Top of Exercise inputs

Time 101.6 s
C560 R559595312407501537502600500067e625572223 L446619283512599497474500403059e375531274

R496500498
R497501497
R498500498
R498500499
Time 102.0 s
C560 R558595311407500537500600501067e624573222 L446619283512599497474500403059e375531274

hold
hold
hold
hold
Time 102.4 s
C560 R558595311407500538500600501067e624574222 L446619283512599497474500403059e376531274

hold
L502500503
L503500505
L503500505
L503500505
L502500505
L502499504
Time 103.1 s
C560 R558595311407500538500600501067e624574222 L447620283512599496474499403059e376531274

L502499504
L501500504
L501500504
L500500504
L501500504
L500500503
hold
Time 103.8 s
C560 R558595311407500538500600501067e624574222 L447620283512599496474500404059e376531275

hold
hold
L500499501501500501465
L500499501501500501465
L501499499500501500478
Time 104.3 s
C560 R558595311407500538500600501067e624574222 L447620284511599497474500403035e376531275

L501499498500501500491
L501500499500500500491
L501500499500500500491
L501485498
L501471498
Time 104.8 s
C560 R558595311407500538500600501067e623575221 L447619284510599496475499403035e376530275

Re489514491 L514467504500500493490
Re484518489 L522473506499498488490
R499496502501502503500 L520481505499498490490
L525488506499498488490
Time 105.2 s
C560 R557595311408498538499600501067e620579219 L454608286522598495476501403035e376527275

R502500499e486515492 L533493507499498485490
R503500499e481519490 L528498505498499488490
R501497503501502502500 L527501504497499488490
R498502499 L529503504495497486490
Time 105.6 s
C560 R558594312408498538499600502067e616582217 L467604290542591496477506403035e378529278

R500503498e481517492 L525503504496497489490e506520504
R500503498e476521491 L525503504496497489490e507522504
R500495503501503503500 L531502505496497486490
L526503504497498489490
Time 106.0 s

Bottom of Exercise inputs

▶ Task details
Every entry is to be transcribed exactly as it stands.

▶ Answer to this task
Time 101.6 s
C560 R559595312407501537502600500067e625572223 L446619283512599497474500403059e375531274

R496500498
R497501497
R498500498
R498500499
Time 102.0 s
C560 R558595311407500537500600501067e624573222 L446619283512599497474500403059e375531274

hold
hold
hold
hold
Time 102.4 s
C560 R558595311407500538500600501067e624574222 L446619283512599497474500403059e376531274

hold
L502500503
L503500505
L503500505
L503500505
L502500505
L502499504
Time 103.1 s
C560 R558595311407500538500600501067e624574222 L447620283512599496474499403059e376531274

L502499504
L501500504
L501500504
L500500504
L501500504
L500500503
hold
Time 103.8 s
C560 R558595311407500538500600501067e624574222 L447620283512599496474500404059e376531275

hold
hold
L500499501501500501465
L500499501501500501465
L501499499500501500478
Time 104.3 s
C560 R558595311407500538500600501067e624574222 L447620284511599497474500403035e376531275

L501499498500501500491
L501500499500500500491
L501500499500500500491
L501485498
L501471498
Time 104.8 s
C560 R558595311407500538500600501067e623575221 L447619284510599496475499403035e376530275

Re489514491 L514467504500500493490
Re484518489 L522473506499498488490
R499496502501502503500 L520481505499498490490
L525488506499498488490
Time 105.2 s
C560 R557595311408498538499600501067e620579219 L454608286522598495476501403035e376527275

R502500499e486515492 L533493507499498485490
R503500499e481519490 L528498505498499488490
R501497503501502502500 L527501504497499488490
R498502499 L529503504495497486490
Time 105.6 s
C560 R558594312408498538499600502067e616582217 L467604290542591496477506403035e378529278

R500503498e481517492 L525503504496497489490e506520504
R500503498e476521491 L525503504496497489490e507522504
R500495503501503503500 L531502505496497486490
L526503504497498489490
Time 106.0 s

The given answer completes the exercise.